Jan. 14, 2013 ? Patients who bear knee deputy medicine might be during risk of gaining some-more weight than their peers who have not had a surgery, according to a five-year investigate led by a Virginia Commonwealth University professor.

Daniel Riddle, Ph.D., highbrow in a VCU Department of Physical Therapy in a School of Allied Health Professions, and his investigate organisation reviewed a medical annals of scarcely 1,000 knee-replacement medicine patients from a Mayo Clinic Health System and found that 30 percent of them gained 5 percent or some-more of their physique weight in 5 years following surgery.

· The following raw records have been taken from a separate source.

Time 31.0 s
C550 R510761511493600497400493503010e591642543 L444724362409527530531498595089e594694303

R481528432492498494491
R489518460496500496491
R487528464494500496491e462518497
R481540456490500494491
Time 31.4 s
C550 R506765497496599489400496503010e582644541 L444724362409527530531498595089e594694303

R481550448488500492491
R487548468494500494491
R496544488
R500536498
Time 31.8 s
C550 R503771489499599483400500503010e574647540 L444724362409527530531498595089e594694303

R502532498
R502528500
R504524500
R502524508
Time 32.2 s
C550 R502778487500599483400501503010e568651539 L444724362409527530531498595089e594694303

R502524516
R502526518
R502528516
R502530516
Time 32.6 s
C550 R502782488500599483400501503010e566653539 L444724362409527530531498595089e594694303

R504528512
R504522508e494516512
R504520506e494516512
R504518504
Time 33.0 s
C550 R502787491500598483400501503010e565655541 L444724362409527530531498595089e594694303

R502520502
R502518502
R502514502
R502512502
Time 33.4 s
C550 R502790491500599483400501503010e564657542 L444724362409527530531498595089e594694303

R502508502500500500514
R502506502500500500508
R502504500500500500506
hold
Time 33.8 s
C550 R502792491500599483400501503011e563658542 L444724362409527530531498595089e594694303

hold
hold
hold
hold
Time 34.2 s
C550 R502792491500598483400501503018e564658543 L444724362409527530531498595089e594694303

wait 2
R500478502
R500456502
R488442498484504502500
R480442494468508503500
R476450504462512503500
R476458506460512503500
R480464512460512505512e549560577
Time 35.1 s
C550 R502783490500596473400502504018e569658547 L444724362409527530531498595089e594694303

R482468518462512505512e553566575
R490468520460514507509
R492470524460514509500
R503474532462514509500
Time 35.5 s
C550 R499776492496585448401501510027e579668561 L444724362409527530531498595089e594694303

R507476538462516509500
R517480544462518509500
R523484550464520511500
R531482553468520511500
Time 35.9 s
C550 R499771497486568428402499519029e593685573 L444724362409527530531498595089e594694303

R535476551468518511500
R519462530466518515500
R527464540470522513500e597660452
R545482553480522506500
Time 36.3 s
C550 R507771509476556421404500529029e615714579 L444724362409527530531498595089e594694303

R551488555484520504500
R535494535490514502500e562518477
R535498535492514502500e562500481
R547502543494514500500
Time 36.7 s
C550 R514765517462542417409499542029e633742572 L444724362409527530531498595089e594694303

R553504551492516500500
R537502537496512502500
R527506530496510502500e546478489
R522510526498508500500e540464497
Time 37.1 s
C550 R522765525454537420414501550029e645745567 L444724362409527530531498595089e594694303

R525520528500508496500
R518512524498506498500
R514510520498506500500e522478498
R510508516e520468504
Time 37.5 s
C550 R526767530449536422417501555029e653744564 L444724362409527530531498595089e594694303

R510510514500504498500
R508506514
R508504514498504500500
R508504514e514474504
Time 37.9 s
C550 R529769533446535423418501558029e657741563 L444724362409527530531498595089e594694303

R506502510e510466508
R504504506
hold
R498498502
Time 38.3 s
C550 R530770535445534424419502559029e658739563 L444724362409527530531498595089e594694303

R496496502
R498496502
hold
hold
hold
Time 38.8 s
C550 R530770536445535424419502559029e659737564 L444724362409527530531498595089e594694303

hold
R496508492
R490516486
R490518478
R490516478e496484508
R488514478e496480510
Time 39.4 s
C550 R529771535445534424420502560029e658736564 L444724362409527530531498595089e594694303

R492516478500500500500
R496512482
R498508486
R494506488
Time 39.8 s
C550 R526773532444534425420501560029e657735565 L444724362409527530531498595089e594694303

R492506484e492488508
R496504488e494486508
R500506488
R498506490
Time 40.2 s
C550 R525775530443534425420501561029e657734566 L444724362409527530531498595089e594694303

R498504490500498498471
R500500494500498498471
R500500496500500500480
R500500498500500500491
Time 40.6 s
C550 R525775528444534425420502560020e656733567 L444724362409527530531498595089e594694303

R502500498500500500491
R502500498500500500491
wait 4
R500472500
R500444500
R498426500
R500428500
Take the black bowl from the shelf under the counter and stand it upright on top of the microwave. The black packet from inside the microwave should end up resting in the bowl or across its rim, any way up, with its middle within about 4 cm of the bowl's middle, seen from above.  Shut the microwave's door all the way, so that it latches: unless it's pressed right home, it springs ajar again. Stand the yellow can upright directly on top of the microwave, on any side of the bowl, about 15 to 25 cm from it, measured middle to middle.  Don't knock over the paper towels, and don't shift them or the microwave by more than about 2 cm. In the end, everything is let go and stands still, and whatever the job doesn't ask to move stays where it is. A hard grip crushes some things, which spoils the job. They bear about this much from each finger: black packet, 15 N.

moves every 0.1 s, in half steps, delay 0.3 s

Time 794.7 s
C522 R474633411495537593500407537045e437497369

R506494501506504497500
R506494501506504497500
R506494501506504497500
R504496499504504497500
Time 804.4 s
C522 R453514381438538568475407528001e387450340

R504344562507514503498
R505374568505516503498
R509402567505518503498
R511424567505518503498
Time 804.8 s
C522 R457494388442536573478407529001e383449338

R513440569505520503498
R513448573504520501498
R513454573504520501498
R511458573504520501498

In a comparison organisation of people who had not had surgery, usually 20 percent gained homogeneous amounts of weight during a same period.

“Part of a reason is that people might have spent years bettering to their resources by avoiding activities that could means knee pain,” Riddle said. “We need to inspire patients to take advantage of their ability to duty improved and offer strategies for weight detriment or weight management.”

The investigate also shows that preoperative weight detriment is a risk cause that frequently leads to weight benefit following a procedure.

Overweight and portly patients scheming for medicine are frequently speedy to remove weight before to medicine to assist in enhancing early liberation and revoke a risk of complications.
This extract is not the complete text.